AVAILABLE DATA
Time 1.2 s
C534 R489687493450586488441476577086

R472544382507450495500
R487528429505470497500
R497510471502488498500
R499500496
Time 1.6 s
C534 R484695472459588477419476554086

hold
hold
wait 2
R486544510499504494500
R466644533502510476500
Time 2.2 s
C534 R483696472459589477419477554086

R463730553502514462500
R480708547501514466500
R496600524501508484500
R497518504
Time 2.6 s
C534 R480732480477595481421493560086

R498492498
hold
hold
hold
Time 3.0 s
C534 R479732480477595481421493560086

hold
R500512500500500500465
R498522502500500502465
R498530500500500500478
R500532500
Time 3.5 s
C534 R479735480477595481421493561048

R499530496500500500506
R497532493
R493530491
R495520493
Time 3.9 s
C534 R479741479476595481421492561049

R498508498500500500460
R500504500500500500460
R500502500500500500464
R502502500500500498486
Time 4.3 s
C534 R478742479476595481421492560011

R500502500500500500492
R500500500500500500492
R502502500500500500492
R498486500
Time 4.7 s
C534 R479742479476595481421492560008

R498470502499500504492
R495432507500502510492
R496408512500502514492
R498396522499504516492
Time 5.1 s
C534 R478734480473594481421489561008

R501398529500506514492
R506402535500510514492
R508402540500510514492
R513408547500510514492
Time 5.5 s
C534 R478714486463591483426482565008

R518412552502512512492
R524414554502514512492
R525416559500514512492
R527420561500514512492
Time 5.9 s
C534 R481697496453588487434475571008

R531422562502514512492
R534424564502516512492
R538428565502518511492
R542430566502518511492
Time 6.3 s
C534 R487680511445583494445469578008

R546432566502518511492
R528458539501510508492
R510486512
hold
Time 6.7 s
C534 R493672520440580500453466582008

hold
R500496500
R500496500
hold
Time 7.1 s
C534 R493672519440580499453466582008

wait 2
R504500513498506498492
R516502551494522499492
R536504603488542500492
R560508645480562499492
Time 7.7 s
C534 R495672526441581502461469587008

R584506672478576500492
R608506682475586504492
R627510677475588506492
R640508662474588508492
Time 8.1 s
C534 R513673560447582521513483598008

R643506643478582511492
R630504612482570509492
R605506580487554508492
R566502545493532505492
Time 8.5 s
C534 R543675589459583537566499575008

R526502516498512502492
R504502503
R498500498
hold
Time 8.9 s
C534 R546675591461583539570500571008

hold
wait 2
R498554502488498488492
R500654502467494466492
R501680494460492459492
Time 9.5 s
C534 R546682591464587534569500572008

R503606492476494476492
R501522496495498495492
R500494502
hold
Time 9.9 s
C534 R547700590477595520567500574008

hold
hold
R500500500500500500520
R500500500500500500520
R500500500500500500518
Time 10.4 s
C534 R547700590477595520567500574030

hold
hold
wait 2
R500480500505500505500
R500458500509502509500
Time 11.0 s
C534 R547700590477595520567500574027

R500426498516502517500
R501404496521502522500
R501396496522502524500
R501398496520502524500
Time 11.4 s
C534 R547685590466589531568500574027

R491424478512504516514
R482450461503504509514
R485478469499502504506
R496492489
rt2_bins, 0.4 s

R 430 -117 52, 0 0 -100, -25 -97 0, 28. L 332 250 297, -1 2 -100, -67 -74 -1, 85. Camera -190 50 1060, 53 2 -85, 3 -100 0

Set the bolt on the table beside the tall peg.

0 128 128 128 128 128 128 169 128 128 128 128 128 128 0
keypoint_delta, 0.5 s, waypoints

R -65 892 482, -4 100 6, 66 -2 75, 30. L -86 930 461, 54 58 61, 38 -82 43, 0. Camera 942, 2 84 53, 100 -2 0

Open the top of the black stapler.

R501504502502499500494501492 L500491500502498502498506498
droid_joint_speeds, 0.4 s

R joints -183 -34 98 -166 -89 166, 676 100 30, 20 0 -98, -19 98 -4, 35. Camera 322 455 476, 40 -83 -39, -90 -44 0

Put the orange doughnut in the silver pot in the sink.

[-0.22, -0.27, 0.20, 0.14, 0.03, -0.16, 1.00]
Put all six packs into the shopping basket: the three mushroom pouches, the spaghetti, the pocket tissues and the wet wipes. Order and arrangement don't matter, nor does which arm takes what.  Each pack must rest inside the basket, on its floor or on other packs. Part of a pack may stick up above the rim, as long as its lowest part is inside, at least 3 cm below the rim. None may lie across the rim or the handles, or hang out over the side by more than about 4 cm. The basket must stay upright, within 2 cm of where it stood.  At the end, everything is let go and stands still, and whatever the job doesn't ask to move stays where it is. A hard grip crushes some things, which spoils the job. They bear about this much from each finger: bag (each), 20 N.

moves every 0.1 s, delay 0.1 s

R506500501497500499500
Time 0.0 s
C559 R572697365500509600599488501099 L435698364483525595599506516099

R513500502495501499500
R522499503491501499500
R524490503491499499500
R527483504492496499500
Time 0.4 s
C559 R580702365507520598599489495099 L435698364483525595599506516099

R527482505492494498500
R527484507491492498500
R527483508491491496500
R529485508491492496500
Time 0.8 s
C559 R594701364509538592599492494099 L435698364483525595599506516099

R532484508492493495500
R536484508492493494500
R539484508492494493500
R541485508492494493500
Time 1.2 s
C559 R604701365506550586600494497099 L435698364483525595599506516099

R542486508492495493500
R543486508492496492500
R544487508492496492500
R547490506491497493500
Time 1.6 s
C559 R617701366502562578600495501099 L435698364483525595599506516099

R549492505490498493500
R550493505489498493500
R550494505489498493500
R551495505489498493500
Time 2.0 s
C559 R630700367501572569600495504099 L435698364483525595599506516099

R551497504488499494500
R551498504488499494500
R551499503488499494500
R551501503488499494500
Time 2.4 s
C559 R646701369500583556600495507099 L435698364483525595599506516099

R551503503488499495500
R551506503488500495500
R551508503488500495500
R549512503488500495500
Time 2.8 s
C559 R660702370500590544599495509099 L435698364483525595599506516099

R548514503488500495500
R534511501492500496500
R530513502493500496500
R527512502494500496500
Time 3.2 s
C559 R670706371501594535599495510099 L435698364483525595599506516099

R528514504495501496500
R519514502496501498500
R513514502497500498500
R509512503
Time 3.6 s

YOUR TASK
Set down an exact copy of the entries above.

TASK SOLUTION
Time 1.2 s
C534 R489687493450586488441476577086

R472544382507450495500
R487528429505470497500
R497510471502488498500
R499500496
Time 1.6 s
C534 R484695472459588477419476554086

hold
hold
wait 2
R486544510499504494500
R466644533502510476500
Time 2.2 s
C534 R483696472459589477419477554086

R463730553502514462500
R480708547501514466500
R496600524501508484500
R497518504
Time 2.6 s
C534 R480732480477595481421493560086

R498492498
hold
hold
hold
Time 3.0 s
C534 R479732480477595481421493560086

hold
R500512500500500500465
R498522502500500502465
R498530500500500500478
R500532500
Time 3.5 s
C534 R479735480477595481421493561048

R499530496500500500506
R497532493
R493530491
R495520493
Time 3.9 s
C534 R479741479476595481421492561049

R498508498500500500460
R500504500500500500460
R500502500500500500464
R502502500500500498486
Time 4.3 s
C534 R478742479476595481421492560011

R500502500500500500492
R500500500500500500492
R502502500500500500492
R498486500
Time 4.7 s
C534 R479742479476595481421492560008

R498470502499500504492
R495432507500502510492
R496408512500502514492
R498396522499504516492
Time 5.1 s
C534 R478734480473594481421489561008

R501398529500506514492
R506402535500510514492
R508402540500510514492
R513408547500510514492
Time 5.5 s
C534 R478714486463591483426482565008

R518412552502512512492
R524414554502514512492
R525416559500514512492
R527420561500514512492
Time 5.9 s
C534 R481697496453588487434475571008

R531422562502514512492
R534424564502516512492
R538428565502518511492
R542430566502518511492
Time 6.3 s
C534 R487680511445583494445469578008

R546432566502518511492
R528458539501510508492
R510486512
hold
Time 6.7 s
C534 R493672520440580500453466582008

hold
R500496500
R500496500
hold
Time 7.1 s
C534 R493672519440580499453466582008

wait 2
R504500513498506498492
R516502551494522499492
R536504603488542500492
R560508645480562499492
Time 7.7 s
C534 R495672526441581502461469587008

R584506672478576500492
R608506682475586504492
R627510677475588506492
R640508662474588508492
Time 8.1 s
C534 R513673560447582521513483598008

R643506643478582511492
R630504612482570509492
R605506580487554508492
R566502545493532505492
Time 8.5 s
C534 R543675589459583537566499575008

R526502516498512502492
R504502503
R498500498
hold
Time 8.9 s
C534 R546675591461583539570500571008

hold
wait 2
R498554502488498488492
R500654502467494466492
R501680494460492459492
Time 9.5 s
C534 R546682591464587534569500572008

R503606492476494476492
R501522496495498495492
R500494502
hold
Time 9.9 s
C534 R547700590477595520567500574008

hold
hold
R500500500500500500520
R500500500500500500520
R500500500500500500518
Time 10.4 s
C534 R547700590477595520567500574030

hold
hold
wait 2
R500480500505500505500
R500458500509502509500
Time 11.0 s
C534 R547700590477595520567500574027

R500426498516502517500
R501404496521502522500
R501396496522502524500
R501398496520502524500
Time 11.4 s
C534 R547685590466589531568500574027

R491424478512504516514
R482450461503504509514
R485478469499502504506
R496492489
rt2_bins, 0.4 s

R 430 -117 52, 0 0 -100, -25 -97 0, 28. L 332 250 297, -1 2 -100, -67 -74 -1, 85. Camera -190 50 1060, 53 2 -85, 3 -100 0

Set the bolt on the table beside the tall peg.

0 128 128 128 128 128 128 169 128 128 128 128 128 128 0
keypoint_delta, 0.5 s, waypoints

R -65 892 482, -4 100 6, 66 -2 75, 30. L -86 930 461, 54 58 61, 38 -82 43, 0. Camera 942, 2 84 53, 100 -2 0

Open the top of the black stapler.

R501504502502499500494501492 L500491500502498502498506498
droid_joint_speeds, 0.4 s

R joints -183 -34 98 -166 -89 166, 676 100 30, 20 0 -98, -19 98 -4, 35. Camera 322 455 476, 40 -83 -39, -90 -44 0

Put the orange doughnut in the silver pot in the sink.

[-0.22, -0.27, 0.20, 0.14, 0.03, -0.16, 1.00]
Put all six packs into the shopping basket: the three mushroom pouches, the spaghetti, the pocket tissues and the wet wipes. Order and arrangement don't matter, nor does which arm takes what.  Each pack must rest inside the basket, on its floor or on other packs. Part of a pack may stick up above the rim, as long as its lowest part is inside, at least 3 cm below the rim. None may lie across the rim or the handles, or hang out over the side by more than about 4 cm. The basket must stay upright, within 2 cm of where it stood.  At the end, everything is let go and stands still, and whatever the job doesn't ask to move stays where it is. A hard grip crushes some things, which spoils the job. They bear about this much from each finger: bag (each), 20 N.

moves every 0.1 s, delay 0.1 s

R506500501497500499500
Time 0.0 s
C559 R572697365500509600599488501099 L435698364483525595599506516099

R513500502495501499500
R522499503491501499500
R524490503491499499500
R527483504492496499500
Time 0.4 s
C559 R580702365507520598599489495099 L435698364483525595599506516099

R527482505492494498500
R527484507491492498500
R527483508491491496500
R529485508491492496500
Time 0.8 s
C559 R594701364509538592599492494099 L435698364483525595599506516099

R532484508492493495500
R536484508492493494500
R539484508492494493500
R541485508492494493500
Time 1.2 s
C559 R604701365506550586600494497099 L435698364483525595599506516099

R542486508492495493500
R543486508492496492500
R544487508492496492500
R547490506491497493500
Time 1.6 s
C559 R617701366502562578600495501099 L435698364483525595599506516099

R549492505490498493500
R550493505489498493500
R550494505489498493500
R551495505489498493500
Time 2.0 s
C559 R630700367501572569600495504099 L435698364483525595599506516099

R551497504488499494500
R551498504488499494500
R551499503488499494500
R551501503488499494500
Time 2.4 s
C559 R646701369500583556600495507099 L435698364483525595599506516099

R551503503488499495500
R551506503488500495500
R551508503488500495500
R549512503488500495500
Time 2.8 s
C559 R660702370500590544599495509099 L435698364483525595599506516099

R548514503488500495500
R534511501492500496500
R530513502493500496500
R527512502494500496500
Time 3.2 s
C559 R670706371501594535599495510099 L435698364483525595599506516099

R528514504495501496500
R519514502496501498500
R513514502497500498500
R509512503
Time 3.6 s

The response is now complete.